While the study contributes several interesting observations, it does not radically revise the evolutionary history of the GPCR family. However, in an era increasingly concerned with the reproducibility of scientific findings, this is arguably a strength rather than a weakness. It is encouraging to see that previously established patterns largely hold, and that with expanded sampling and improved methods, new insights can be gained-especially at the level of specific GPCR subfamilies. Then, no functional follow ups are provided in the model system Salpingoeca rosetta, but I am sure functional work on GPCRs in choanoflagellates is set to reveal very interesting molecular adaptations in the future.

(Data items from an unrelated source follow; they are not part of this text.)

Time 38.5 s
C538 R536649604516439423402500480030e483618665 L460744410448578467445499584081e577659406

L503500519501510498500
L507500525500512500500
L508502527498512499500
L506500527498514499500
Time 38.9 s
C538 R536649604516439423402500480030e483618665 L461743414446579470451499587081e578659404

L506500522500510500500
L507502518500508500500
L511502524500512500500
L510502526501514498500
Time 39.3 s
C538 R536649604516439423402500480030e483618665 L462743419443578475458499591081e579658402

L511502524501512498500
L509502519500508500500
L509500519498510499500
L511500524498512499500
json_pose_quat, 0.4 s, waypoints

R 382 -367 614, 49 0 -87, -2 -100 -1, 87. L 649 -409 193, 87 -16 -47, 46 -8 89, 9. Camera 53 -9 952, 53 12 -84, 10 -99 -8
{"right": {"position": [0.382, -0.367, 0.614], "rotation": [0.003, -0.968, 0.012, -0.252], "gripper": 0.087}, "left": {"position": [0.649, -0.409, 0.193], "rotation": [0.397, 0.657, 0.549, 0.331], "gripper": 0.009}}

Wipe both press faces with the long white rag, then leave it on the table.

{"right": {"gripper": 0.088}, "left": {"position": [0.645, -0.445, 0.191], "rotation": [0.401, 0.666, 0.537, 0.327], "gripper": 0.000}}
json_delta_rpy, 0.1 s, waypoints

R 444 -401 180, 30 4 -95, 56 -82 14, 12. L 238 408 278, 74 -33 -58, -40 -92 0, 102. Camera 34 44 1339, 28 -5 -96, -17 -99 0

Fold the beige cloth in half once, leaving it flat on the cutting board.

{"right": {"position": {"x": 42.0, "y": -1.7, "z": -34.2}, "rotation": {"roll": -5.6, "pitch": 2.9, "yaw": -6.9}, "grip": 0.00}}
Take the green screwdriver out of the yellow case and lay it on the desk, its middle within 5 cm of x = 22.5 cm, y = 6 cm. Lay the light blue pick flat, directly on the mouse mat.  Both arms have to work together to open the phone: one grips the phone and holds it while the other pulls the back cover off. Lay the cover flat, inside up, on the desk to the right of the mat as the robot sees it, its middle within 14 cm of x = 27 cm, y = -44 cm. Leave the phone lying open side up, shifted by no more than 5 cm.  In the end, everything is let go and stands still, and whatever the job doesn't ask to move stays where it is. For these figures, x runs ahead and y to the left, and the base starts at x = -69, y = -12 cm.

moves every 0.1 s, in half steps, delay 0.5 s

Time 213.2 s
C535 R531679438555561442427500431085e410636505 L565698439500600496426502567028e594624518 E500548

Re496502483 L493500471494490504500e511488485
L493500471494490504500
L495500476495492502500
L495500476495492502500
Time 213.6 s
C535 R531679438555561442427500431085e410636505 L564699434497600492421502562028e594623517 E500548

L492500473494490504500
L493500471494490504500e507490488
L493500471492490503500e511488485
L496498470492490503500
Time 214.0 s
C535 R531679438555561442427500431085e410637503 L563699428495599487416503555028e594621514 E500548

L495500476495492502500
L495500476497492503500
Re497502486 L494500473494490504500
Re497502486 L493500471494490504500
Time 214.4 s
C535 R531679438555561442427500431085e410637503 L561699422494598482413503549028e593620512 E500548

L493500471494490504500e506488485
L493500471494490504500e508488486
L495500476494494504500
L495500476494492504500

Comments on the latest version:

The authors have done a good job answering my questions and suggestions.

Author response:

The following is the authors’ response to the previous reviews

Reviewer #1:

“I am sorry to dwell on the point of naming the newly identified families of adhesion GPCRs in choanoflagellates. I commented: "Can the authors suggest another scheme (mind to avoid the subfamily I-IX or the alternative ADGRA-G,L,V subfamily schemes of metazoan aGPCRs) and adapt their numbering throughout the text and all figures/supplementary figures/supplementary files." Now the authors have changed the Roman numeral numbering (previously used by the adhesion GPCR field to denominate metazoan receptor families) to the other option that I explicitly said should be obsolete, the numbering by capital letters (which is in use since its introduction in 2015 in Hamann et al., Pharmacol Rev, 2015). The authors write: "Phylogenetic analysis of the 7TM domains of choanoflagellates uncovered at least 19 subfamilies of aGPCRs (subfamilies A-S ...". I am thus afraid this has not addressed my point at all. For example, in the revised numbering scheme for Choanoflagellates aGPCR subfamilies of the authors the now used "A" descriptor, which are predicted to contain a HYR domain, can be mistaken for ADGRA homologs (abbreviated as "A" receptors, previously termed subfamily III aGPCRs) of metazoan aGPCRs, which contain HRM and LRR domains. Likewise, choanoflagellate "E" receptors are predicted to harbour LRR repeats, but metazoan ADGRE (abbreviated as "E" too) are characterised by their EGF domains. This clearly underlines the need to devise a numbering scheme for the newly described choanoflagellate aGPCR homologs so they cannot be confused with the receptors from other kingdoms, for which identical naming conventions exist. Please change this, e.g. by numbering/denominating the choanoflagellate subfamilies by greek letters (or your pick of any other ordering system that does not lend itself to be mistaken with the previous and existing aGPCR classifications) and change the manuscript and figures accordingly.”

We have now re-labeled the choanoflagellate aGPCR subfamilies, previously numbered from A to S, using Greek alphabetical enumeration (from α to τ). Changes have been made throughout the main text, in Figure 5, and in Supplementary Figures S6 and S7.